Lembrei disso ao ler o editorial de ZH da última sexta-feira, com o irônico título “A toga desalinhada”, em que apresenta a posição do jornal sobre os incidentes que envolveram a posse no Tribunal de Justiça. Embora reconheça o anacronismo da Lei Orgânica da Magistratura, o editorialista censura nosso Tribunal, dando o seguinte conselho jurídico: “Se ela (a Loman) contraria avanços democráticos do país (...), precisa ser revista – mas não pode ser desrespeitada enquanto estiver em vigor.”

Talvez não tenha se lembrado de que o direito, como ciência humana, comporta diferentes interpretações, e muitas vezes exige um tempo de maturação, como ficou claro naquela decisão sobre a Lei de Imprensa.
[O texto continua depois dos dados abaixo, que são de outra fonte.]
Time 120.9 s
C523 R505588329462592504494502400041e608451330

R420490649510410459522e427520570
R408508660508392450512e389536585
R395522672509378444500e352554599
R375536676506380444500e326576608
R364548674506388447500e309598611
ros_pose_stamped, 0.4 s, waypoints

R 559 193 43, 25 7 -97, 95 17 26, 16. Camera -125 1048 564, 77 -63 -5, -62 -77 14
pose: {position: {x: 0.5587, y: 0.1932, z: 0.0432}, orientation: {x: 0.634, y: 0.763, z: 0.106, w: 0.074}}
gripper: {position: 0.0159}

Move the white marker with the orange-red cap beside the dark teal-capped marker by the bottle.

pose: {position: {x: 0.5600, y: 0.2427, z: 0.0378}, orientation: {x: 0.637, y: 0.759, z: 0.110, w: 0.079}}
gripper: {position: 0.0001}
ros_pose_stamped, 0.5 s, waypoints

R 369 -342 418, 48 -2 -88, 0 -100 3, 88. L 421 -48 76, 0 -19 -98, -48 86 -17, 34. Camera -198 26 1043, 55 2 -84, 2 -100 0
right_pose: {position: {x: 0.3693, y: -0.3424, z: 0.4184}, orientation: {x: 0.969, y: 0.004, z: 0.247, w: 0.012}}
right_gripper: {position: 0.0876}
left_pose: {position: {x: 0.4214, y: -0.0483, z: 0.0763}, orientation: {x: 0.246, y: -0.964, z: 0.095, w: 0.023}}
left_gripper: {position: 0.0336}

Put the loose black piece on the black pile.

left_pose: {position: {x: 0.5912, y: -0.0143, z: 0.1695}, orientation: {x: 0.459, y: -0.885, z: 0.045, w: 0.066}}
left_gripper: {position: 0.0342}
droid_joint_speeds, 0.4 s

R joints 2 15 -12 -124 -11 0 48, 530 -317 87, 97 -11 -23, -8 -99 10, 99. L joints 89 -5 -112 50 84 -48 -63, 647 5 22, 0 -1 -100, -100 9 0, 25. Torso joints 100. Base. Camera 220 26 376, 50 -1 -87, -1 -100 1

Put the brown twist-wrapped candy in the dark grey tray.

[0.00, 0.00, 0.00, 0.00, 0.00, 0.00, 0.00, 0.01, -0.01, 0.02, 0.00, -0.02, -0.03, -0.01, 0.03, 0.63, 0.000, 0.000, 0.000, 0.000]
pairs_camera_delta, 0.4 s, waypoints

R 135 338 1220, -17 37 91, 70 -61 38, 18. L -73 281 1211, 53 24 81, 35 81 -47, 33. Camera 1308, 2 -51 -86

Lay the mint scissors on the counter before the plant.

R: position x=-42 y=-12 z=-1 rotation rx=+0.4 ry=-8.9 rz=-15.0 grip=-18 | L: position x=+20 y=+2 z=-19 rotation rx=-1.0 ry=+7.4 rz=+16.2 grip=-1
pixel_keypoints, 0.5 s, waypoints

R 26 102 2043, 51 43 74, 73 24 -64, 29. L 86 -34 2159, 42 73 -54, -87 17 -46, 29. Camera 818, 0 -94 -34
A tese do editorial, que lembra o famoso brocardo dura lex, sed lex, ignora a evolução da ciência jurídica, que impõe sejam as normas interpretadas de modo integrado, conforme valores jurídicos dominantes, com a supremacia da Constituição.

Foi o que aconteceu com a Lei de Imprensa e é o que o Tribunal de Justiça faz com a Loman, ao interpretar que os membros mais antigos a que se refere o art. 102 são os mais antigos dos aceitantes.

Mais do que isso – e o editorial tem essa percepção –, há que se cuidar da legitimidade. Todos sabem o quão disputada foi essa eleição, só desempatada a favor do desembargador Marcelo Bandeira Pereira pela antiguidade. Mesmo assim, a magistratura do Rio Grande do Sul, a começar pelo candidato derrotado, José Aquino Flôres de Camargo, passando pelos desembargadores e chegando aos juízes de primeiro grau, aos quais, embora reivindicação antiga, nem é assegurado o direito de voto, cerrou fileiras em torno do presidente e demais desembargadores eleitos.

A posição da nossa magistratura é uníssona. Não temos poder para alterar a Loman, mas o nosso tribunal lhe pode dar uma interpretação que melhor se aproxime do espírito constitucional. É a legitimidade democrática que aflora dessa interpretação já consagrada que leva todos os juízes do Rio Grande do Sul a dizerem que Marcelo Bandeira Pereira é o presidente do Tribunal de Justiça.

O resto será dito pelo Supremo Tribunal Federal, mas é bom ficar claro que nas leis, assim como na imprensa – e, de resto, na vida –, nem sempre as coisas são como parecem ser.